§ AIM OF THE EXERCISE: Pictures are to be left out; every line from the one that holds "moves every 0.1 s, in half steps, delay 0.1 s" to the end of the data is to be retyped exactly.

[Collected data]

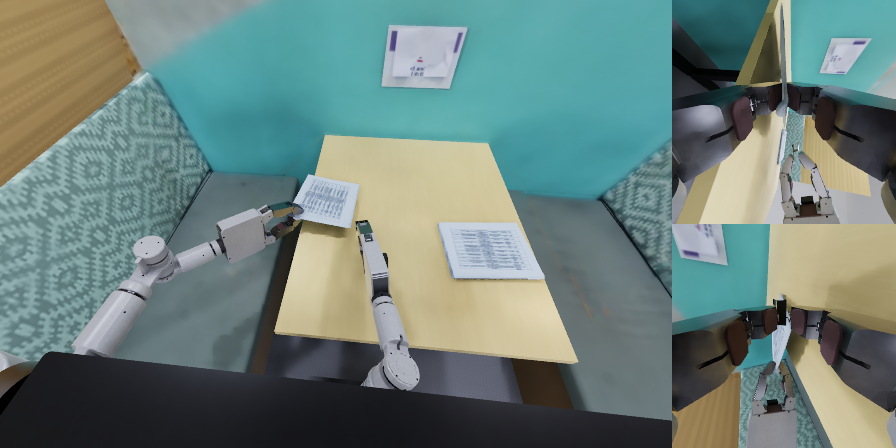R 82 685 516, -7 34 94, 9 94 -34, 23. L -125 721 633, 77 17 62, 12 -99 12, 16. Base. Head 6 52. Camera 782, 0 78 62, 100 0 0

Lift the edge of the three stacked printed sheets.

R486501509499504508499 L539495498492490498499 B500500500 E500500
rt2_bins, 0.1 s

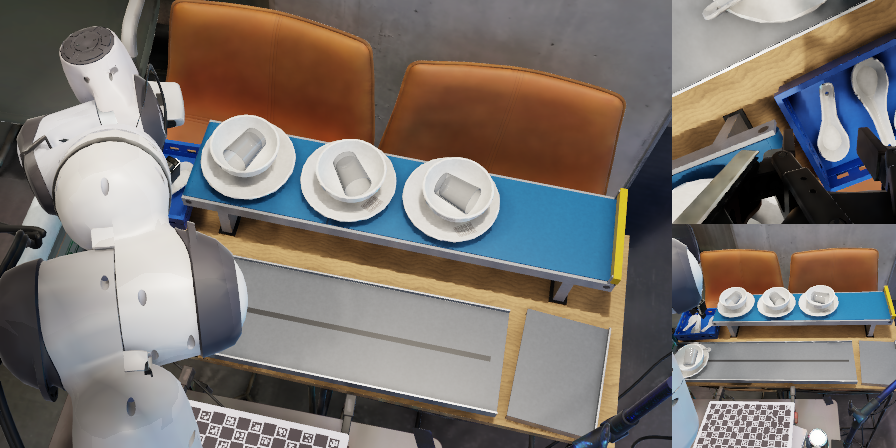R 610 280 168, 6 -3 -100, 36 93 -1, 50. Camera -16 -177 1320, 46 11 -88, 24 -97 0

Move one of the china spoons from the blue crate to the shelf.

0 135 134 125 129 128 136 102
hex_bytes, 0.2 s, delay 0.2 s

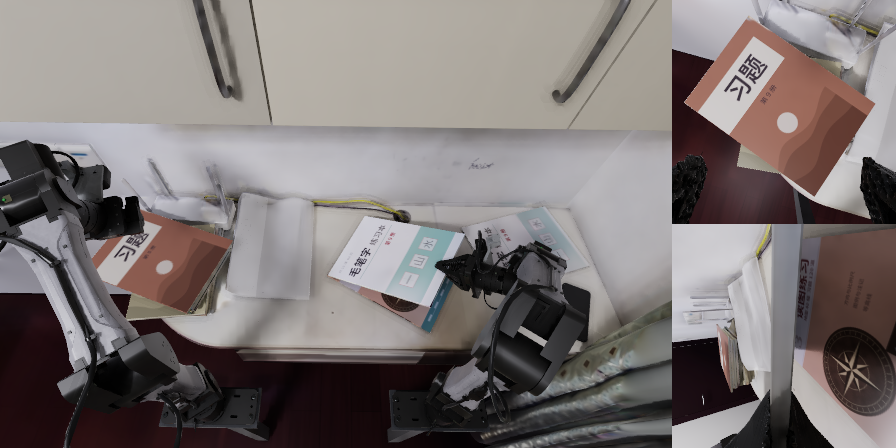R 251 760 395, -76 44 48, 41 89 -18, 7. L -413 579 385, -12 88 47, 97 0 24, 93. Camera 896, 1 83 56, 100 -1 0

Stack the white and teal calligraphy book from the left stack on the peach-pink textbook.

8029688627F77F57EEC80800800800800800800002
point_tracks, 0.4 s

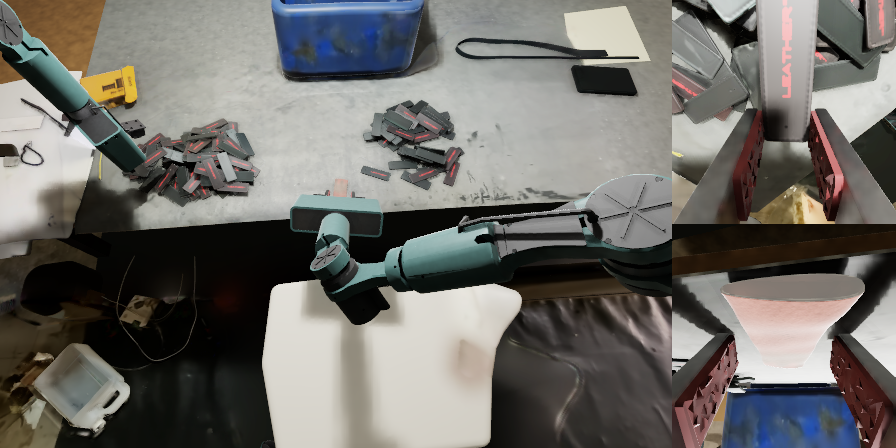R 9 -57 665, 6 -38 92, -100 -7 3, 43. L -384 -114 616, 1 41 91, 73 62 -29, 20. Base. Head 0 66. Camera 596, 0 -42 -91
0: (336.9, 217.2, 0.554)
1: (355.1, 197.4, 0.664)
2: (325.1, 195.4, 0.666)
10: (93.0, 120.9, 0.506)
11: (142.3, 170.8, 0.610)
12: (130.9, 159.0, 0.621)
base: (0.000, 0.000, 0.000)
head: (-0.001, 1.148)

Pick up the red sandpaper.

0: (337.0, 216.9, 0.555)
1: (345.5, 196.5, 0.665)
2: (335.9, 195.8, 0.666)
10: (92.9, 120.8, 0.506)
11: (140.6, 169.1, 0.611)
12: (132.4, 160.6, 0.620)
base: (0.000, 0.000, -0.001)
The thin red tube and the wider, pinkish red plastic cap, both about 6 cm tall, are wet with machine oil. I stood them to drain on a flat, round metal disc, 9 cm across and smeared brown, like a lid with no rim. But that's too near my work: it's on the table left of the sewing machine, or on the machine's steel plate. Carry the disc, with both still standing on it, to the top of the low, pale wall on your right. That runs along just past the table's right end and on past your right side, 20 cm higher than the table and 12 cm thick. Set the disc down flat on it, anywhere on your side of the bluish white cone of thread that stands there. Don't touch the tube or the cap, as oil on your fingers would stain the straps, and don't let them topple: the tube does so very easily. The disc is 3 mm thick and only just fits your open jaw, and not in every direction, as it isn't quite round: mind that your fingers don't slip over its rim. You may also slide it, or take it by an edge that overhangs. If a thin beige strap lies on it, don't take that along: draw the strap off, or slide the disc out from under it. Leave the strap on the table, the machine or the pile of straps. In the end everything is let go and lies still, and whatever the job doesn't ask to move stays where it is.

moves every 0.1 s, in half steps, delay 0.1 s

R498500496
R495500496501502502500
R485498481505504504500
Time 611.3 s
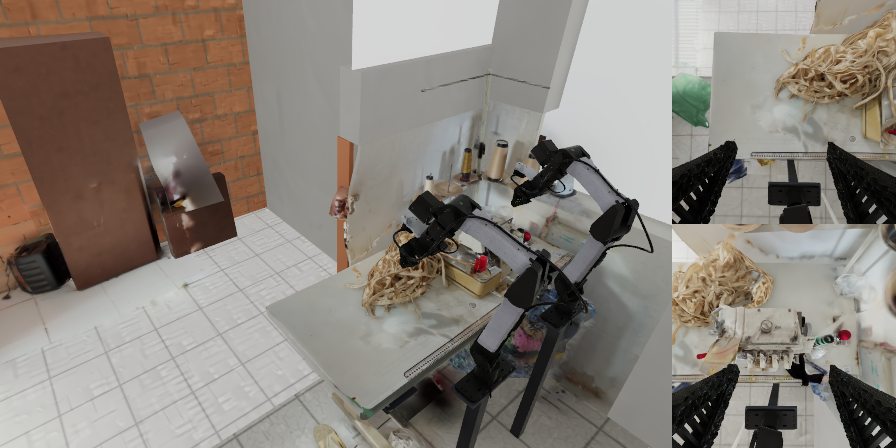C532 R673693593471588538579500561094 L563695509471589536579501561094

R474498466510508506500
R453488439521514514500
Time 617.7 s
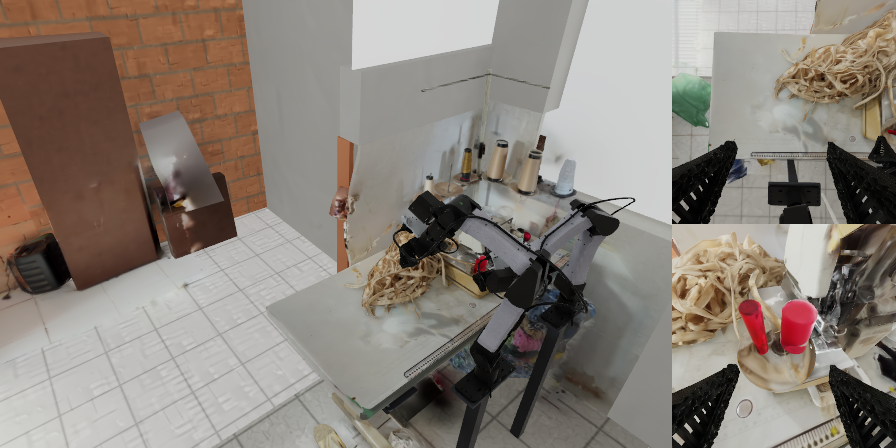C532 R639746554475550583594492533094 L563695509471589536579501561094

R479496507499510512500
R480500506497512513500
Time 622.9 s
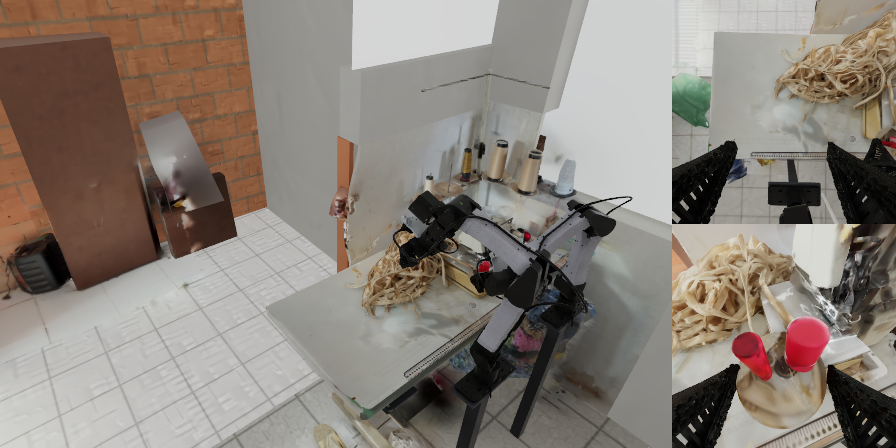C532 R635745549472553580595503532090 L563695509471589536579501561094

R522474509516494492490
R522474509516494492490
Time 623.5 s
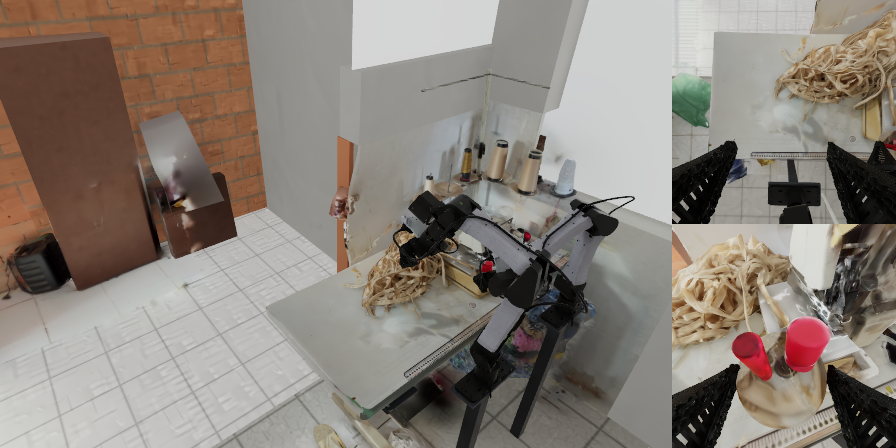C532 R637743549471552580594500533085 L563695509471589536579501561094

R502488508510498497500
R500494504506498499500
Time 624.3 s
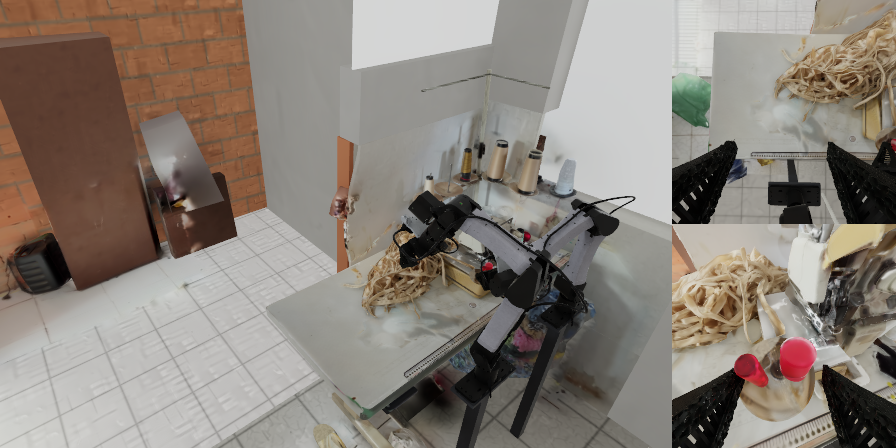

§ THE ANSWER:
moves every 0.1 s, in half steps, delay 0.1 s

R498500496
R495500496501502502500
R485498481505504504500
Time 611.3 s
C532 R673693593471588538579500561094 L563695509471589536579501561094

R474498466510508506500
R453488439521514514500
Time 617.7 s
C532 R639746554475550583594492533094 L563695509471589536579501561094

R479496507499510512500
R480500506497512513500
Time 622.9 s
C532 R635745549472553580595503532090 L563695509471589536579501561094

R522474509516494492490
R522474509516494492490
Time 623.5 s
C532 R637743549471552580594500533085 L563695509471589536579501561094

R502488508510498497500
R500494504506498499500
Time 624.3 s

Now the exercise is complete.